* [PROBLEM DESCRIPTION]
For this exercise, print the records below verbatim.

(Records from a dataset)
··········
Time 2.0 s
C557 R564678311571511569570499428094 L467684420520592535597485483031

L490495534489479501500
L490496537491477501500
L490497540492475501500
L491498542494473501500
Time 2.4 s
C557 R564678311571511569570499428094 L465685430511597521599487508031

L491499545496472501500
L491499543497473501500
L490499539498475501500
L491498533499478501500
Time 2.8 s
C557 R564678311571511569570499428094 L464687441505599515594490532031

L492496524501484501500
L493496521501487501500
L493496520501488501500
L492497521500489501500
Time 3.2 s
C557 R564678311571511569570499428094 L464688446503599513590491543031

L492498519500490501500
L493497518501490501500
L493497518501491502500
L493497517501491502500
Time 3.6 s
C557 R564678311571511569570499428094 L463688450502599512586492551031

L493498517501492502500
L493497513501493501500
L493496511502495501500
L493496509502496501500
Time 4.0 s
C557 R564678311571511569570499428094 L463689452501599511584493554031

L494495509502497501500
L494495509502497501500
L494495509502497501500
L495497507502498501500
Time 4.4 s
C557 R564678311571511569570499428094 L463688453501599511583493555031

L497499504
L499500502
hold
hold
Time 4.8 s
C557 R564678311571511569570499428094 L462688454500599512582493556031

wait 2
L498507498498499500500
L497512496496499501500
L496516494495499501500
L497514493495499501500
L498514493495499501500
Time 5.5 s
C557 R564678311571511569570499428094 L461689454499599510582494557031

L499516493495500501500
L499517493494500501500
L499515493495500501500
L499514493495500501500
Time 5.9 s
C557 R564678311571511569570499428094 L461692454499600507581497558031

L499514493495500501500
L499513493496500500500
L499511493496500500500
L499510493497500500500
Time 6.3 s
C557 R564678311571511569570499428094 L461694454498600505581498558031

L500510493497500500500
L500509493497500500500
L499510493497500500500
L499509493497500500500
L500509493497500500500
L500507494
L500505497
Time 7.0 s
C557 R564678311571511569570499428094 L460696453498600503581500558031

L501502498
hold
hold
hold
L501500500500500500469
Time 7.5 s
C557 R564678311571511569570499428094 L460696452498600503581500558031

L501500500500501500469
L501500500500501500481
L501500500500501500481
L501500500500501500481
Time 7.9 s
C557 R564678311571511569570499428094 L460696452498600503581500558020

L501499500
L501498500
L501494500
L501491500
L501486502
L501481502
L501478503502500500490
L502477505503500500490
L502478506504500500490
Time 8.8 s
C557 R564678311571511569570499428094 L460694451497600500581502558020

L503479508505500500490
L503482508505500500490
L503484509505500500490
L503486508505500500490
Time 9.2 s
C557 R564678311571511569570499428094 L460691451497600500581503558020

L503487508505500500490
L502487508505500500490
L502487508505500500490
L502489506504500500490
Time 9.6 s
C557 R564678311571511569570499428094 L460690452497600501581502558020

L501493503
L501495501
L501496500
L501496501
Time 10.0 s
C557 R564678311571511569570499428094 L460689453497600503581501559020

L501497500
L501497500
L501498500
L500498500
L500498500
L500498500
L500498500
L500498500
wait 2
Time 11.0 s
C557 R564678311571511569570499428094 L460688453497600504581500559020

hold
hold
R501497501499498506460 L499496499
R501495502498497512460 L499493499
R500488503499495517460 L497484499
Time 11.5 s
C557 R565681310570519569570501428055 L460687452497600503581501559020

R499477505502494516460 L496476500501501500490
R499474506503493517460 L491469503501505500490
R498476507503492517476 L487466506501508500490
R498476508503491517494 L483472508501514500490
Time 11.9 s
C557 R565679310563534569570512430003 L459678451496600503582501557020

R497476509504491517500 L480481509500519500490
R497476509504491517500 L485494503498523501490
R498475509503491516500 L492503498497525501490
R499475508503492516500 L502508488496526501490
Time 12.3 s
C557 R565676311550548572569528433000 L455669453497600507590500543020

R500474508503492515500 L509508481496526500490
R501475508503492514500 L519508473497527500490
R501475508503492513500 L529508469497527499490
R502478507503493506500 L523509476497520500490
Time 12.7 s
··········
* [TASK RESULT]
Time 2.0 s
C557 R564678311571511569570499428094 L467684420520592535597485483031

L490495534489479501500
L490496537491477501500
L490497540492475501500
L491498542494473501500
Time 2.4 s
C557 R564678311571511569570499428094 L465685430511597521599487508031

L491499545496472501500
L491499543497473501500
L490499539498475501500
L491498533499478501500
Time 2.8 s
C557 R564678311571511569570499428094 L464687441505599515594490532031

L492496524501484501500
L493496521501487501500
L493496520501488501500
L492497521500489501500
Time 3.2 s
C557 R564678311571511569570499428094 L464688446503599513590491543031

L492498519500490501500
L493497518501490501500
L493497518501491502500
L493497517501491502500
Time 3.6 s
C557 R564678311571511569570499428094 L463688450502599512586492551031

L493498517501492502500
L493497513501493501500
L493496511502495501500
L493496509502496501500
Time 4.0 s
C557 R564678311571511569570499428094 L463689452501599511584493554031

L494495509502497501500
L494495509502497501500
L494495509502497501500
L495497507502498501500
Time 4.4 s
C557 R564678311571511569570499428094 L463688453501599511583493555031

L497499504
L499500502
hold
hold
Time 4.8 s
C557 R564678311571511569570499428094 L462688454500599512582493556031

wait 2
L498507498498499500500
L497512496496499501500
L496516494495499501500
L497514493495499501500
L498514493495499501500
Time 5.5 s
C557 R564678311571511569570499428094 L461689454499599510582494557031

L499516493495500501500
L499517493494500501500
L499515493495500501500
L499514493495500501500
Time 5.9 s
C557 R564678311571511569570499428094 L461692454499600507581497558031

L499514493495500501500
L499513493496500500500
L499511493496500500500
L499510493497500500500
Time 6.3 s
C557 R564678311571511569570499428094 L461694454498600505581498558031

L500510493497500500500
L500509493497500500500
L499510493497500500500
L499509493497500500500
L500509493497500500500
L500507494
L500505497
Time 7.0 s
C557 R564678311571511569570499428094 L460696453498600503581500558031

L501502498
hold
hold
hold
L501500500500500500469
Time 7.5 s
C557 R564678311571511569570499428094 L460696452498600503581500558031

L501500500500501500469
L501500500500501500481
L501500500500501500481
L501500500500501500481
Time 7.9 s
C557 R564678311571511569570499428094 L460696452498600503581500558020

L501499500
L501498500
L501494500
L501491500
L501486502
L501481502
L501478503502500500490
L502477505503500500490
L502478506504500500490
Time 8.8 s
C557 R564678311571511569570499428094 L460694451497600500581502558020

L503479508505500500490
L503482508505500500490
L503484509505500500490
L503486508505500500490
Time 9.2 s
C557 R564678311571511569570499428094 L460691451497600500581503558020

L503487508505500500490
L502487508505500500490
L502487508505500500490
L502489506504500500490
Time 9.6 s
C557 R564678311571511569570499428094 L460690452497600501581502558020

L501493503
L501495501
L501496500
L501496501
Time 10.0 s
C557 R564678311571511569570499428094 L460689453497600503581501559020

L501497500
L501497500
L501498500
L500498500
L500498500
L500498500
L500498500
L500498500
wait 2
Time 11.0 s
C557 R564678311571511569570499428094 L460688453497600504581500559020

hold
hold
R501497501499498506460 L499496499
R501495502498497512460 L499493499
R500488503499495517460 L497484499
Time 11.5 s
C557 R565681310570519569570501428055 L460687452497600503581501559020

R499477505502494516460 L496476500501501500490
R499474506503493517460 L491469503501505500490
R498476507503492517476 L487466506501508500490
R498476508503491517494 L483472508501514500490
Time 11.9 s
C557 R565679310563534569570512430003 L459678451496600503582501557020

R497476509504491517500 L480481509500519500490
R497476509504491517500 L485494503498523501490
R498475509503491516500 L492503498497525501490
R499475508503492516500 L502508488496526501490
Time 12.3 s
C557 R565676311550548572569528433000 L455669453497600507590500543020

R500474508503492515500 L509508481496526500490
R501475508503492514500 L519508473497527500490
R501475508503492513500 L529508469497527499490
R502478507503493506500 L523509476497520500490
Time 12.7 s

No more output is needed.